Cauteruccio per la primissima volta, decide di rimaneggiare la cifra pirandelliana, e sceglie per l’occasione uno dei romanzi più celebri dell’autore italiano. Egli è inoltre l’interprete principale, nel ruolo di Vitangelo Moscarda ed è affiancato dalla talentuosa Monica Bauco, nei panni dell’amante Anna Rosa, nonché dalla giovanissima attrice Laura Bandelloni, nel ruolo del personaggio pirandelliano della moglie, Dida. Altre presenze artistiche e attoriali saranno sulla scena unicamente in qualità di presenze incorporee, oltre alle voci fuori campo di Irene Barbugli, di Roberto Gioffré, Riccardo Naldini, Tommaso Taddei ed, infine, di Carlo Salvador.

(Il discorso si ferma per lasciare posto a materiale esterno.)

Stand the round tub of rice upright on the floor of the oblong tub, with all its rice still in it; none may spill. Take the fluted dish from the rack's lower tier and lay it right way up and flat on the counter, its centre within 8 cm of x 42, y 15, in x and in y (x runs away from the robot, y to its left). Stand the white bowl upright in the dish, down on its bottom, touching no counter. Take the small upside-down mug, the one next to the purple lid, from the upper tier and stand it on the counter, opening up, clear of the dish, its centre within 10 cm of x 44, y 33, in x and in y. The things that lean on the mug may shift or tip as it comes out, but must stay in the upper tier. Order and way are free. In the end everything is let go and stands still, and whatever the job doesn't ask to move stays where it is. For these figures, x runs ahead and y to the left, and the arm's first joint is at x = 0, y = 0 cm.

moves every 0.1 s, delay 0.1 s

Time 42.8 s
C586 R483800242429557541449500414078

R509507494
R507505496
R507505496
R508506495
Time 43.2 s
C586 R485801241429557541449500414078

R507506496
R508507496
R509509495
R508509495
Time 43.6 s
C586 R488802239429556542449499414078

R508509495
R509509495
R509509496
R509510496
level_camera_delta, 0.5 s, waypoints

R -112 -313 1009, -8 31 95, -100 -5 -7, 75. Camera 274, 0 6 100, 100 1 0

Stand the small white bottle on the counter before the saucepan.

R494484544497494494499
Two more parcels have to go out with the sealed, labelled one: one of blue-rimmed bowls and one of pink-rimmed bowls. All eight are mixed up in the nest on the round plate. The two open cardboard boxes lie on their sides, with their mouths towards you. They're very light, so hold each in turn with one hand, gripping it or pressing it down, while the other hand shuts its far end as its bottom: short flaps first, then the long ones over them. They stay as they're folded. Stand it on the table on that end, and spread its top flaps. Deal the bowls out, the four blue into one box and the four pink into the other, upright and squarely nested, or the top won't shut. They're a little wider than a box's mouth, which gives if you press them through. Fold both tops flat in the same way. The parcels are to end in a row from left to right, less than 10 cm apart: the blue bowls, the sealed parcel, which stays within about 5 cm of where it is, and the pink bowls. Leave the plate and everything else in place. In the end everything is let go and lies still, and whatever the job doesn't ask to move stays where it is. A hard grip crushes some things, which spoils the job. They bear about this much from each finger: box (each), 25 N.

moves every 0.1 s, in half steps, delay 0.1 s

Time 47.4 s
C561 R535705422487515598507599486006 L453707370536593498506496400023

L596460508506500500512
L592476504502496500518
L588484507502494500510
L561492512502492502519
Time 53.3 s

Interessante l’ambientazione: un luogo metafisico, trasparente, abitato da voci, suoni ed oggetti vari. Il Protagonista, Fulvio Cauteruccio, serpenteggia fra sedie dislocate in cima ad una pseudo-scala, ove troneggia il suo alter ego, ossia la bella Anna Rosa, immersa nel nero senza forma d’un buco vuoto. Il personaggio di Dida, invece, è quello d’una giovane donna che lo stesso Manfridi (colui che ha dato vita all’adattamento teatrale del romanzo) dipinge come un "simulacro di erotica mondanità".
Ciò che viene messo in scena è lo sprofondamento languido e surreale nell’io malandato del protagonista; viene messa in luce la sua lucida follia, fino ad arrivare alla visione finale, che lo vede completamente interrato, sino al collo, simbolo della debolezza dell’uomo. Bellissima la metafora concretizzata sul palcoscenico dello specchio: onnipresente occhio indagatore dell’umana specie, che pone la verità innanzi agli occhi, come lampo abbagliante e convincente.
I fratelli Cauteruccio, insomma (la regia è, infatti, di Giancarlo Cauteruccio fratello di Fulvio) fanno convergere in quest’opera recitata tutta la fisicità e il duello corpo-spazio che negli anni ha caratterizzato il loro modo superbo di far teatro. (G.C.)